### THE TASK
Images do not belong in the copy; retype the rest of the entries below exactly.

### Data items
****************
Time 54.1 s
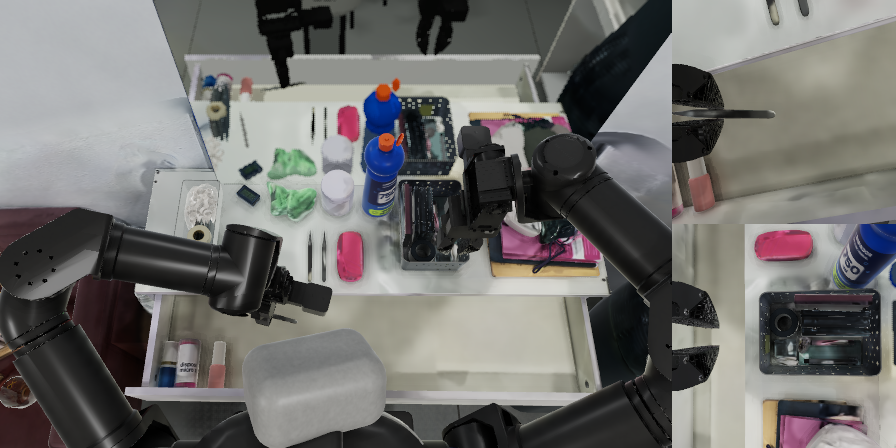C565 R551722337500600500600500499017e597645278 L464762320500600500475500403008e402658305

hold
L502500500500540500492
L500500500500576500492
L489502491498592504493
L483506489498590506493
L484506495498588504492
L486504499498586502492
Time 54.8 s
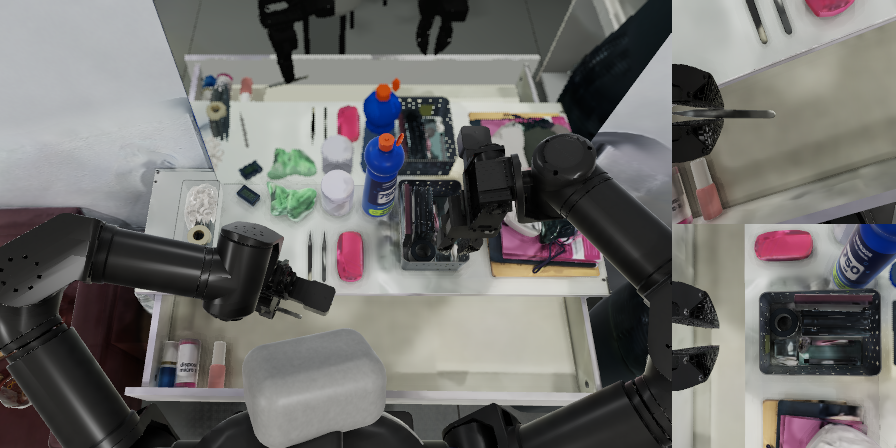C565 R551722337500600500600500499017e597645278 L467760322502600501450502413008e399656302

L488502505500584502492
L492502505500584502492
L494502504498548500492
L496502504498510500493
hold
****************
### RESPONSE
Time 54.1 s
C565 R551722337500600500600500499017e597645278 L464762320500600500475500403008e402658305

hold
L502500500500540500492
L500500500500576500492
L489502491498592504493
L483506489498590506493
L484506495498588504492
L486504499498586502492
Time 54.8 s
C565 R551722337500600500600500499017e597645278 L467760322502600501450502413008e399656302

L488502505500584502492
L492502505500584502492
L494502504498548500492
L496502504498510500493
hold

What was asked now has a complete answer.